Question

A thin half-ring of radius $R=20\text{cm}$ is uniformly charged with a total charge $q=0.70\text{nC}$. Find the magnitude of the electric field strength (in $\left(\text{V/m}\right)$) at the curvature centre of this half-ring.

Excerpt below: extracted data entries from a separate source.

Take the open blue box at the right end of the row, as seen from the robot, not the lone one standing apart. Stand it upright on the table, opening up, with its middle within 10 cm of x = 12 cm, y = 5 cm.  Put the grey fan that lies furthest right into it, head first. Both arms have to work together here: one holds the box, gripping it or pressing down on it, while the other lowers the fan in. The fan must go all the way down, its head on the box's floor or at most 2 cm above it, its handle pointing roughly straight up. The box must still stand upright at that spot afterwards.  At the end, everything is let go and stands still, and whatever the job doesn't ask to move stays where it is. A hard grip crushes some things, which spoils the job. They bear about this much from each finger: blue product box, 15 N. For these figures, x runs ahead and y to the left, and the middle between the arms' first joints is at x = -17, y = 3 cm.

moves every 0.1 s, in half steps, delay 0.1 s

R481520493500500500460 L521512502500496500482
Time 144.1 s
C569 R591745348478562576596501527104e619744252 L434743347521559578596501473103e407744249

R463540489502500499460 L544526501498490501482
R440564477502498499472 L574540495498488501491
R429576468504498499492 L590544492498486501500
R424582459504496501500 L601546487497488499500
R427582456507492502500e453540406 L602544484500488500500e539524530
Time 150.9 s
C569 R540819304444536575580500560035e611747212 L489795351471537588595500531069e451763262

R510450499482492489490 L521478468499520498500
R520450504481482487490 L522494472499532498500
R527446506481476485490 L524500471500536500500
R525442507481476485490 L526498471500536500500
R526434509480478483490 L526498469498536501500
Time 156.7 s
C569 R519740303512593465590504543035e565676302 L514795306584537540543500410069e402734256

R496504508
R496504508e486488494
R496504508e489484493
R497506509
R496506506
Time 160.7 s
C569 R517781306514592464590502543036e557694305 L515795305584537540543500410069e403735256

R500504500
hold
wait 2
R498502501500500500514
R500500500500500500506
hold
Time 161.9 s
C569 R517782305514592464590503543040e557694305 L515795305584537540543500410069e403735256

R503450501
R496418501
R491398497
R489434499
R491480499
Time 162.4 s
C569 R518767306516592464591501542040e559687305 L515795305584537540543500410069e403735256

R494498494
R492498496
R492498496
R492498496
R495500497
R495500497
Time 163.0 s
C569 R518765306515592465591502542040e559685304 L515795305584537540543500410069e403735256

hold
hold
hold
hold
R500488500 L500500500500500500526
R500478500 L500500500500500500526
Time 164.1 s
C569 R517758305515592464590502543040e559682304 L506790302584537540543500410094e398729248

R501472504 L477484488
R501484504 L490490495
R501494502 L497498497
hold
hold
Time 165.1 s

$[k=\frac{1}{4\pi {\epsilon }_0}]$

Answer 1

Given data for half-ring,
Radius, $R=20\text{cm}$,
Charge, $q=0.70\text{nC}=0.70\times {10}^{-9}\text{C}$

We know that the electric field strength, $E$ due to a circular arc of radius, $R$ and total charge, $q$ subtending an angle $\varphi$ at at it centre can be given as;
$$E=\frac{2kq\sin \frac{\varphi }{2}}{\pi R^2}$$ Since, the semicircular wire subtend an angle $\pi$ at the centre, i.e., $\varphi =\pi$.
So, the electric field due to semicircular arc will be,

$E=\frac{2kq\sin \frac{\pi }{2}}{\pi R^2}$

$\Rightarrow E=\frac{2kq}{\pi R^2}$

Substituting $k=\frac{1}{4\pi {\epsilon }_0}$,

$\Rightarrow E=\frac{q}{2{\pi }^2{\epsilon }_0{R}^2}$

Substituting the value, we get

$E=\frac{0.7\times {10}^{-9}}{2\times (3.14{)}^2\times (8.85\times {10}^{-12})\times (0.2{)}^2}$

$\therefore E=100\text{V/m}$

Accepted answer: $100,100.2,100.22,100.23$